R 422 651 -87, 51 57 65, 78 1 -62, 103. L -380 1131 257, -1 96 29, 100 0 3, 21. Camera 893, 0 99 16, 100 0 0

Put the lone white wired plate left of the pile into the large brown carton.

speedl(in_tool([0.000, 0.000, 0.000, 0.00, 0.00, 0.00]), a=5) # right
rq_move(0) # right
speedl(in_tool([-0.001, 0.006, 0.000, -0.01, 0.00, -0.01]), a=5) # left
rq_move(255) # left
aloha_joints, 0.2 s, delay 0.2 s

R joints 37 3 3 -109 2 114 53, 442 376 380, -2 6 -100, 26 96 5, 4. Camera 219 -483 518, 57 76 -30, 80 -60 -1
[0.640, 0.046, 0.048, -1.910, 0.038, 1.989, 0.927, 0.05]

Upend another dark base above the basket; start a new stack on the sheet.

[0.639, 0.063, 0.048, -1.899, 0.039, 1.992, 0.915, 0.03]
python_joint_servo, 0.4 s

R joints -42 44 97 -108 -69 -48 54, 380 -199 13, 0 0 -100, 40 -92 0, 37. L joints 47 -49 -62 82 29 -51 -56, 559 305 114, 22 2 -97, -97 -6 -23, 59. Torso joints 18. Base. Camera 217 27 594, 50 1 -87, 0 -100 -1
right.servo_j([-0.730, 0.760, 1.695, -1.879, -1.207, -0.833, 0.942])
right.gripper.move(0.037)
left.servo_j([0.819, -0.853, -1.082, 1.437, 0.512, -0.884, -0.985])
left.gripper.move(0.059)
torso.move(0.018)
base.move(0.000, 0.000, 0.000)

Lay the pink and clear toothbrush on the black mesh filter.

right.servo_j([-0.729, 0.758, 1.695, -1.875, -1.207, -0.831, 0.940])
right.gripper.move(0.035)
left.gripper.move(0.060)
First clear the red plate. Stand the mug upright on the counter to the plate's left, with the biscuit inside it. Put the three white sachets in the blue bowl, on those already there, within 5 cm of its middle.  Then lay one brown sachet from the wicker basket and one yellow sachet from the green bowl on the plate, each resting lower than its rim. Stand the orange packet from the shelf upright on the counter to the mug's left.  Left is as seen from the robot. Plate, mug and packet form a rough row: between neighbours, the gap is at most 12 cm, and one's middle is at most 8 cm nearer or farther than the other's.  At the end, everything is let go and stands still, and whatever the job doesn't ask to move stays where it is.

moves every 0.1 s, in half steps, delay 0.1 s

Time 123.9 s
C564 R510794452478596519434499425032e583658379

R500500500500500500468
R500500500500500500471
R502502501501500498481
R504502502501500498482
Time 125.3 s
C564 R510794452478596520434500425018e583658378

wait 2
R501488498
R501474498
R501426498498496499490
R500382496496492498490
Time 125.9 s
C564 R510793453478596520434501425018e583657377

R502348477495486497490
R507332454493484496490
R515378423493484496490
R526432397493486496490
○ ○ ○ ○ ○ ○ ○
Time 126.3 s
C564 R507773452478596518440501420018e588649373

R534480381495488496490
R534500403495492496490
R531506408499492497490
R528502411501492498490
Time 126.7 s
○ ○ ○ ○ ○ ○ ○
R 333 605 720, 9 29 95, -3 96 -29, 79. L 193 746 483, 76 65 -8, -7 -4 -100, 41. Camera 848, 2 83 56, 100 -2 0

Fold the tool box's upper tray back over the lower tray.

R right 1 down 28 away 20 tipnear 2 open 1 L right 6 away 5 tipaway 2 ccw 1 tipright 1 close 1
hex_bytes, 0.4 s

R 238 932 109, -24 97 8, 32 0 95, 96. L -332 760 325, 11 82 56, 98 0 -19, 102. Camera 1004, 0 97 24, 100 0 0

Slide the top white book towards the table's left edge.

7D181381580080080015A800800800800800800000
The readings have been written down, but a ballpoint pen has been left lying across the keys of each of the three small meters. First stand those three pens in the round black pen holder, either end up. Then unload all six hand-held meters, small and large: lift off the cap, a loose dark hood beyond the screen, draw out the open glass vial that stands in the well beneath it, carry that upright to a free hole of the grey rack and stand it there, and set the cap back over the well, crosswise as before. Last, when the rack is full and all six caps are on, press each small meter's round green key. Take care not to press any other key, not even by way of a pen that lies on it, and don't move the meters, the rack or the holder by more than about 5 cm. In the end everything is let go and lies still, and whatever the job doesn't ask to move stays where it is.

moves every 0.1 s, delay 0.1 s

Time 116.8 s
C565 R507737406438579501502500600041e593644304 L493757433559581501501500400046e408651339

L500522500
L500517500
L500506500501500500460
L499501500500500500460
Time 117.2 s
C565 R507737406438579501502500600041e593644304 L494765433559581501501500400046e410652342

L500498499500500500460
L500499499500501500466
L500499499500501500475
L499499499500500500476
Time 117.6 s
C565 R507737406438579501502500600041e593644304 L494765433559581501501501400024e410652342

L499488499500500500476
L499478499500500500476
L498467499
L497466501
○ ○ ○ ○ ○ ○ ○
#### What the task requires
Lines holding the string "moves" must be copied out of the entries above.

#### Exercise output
moves every 0.1 s, in half steps, delay 0.1 s
moves every 0.1 s, delay 0.1 s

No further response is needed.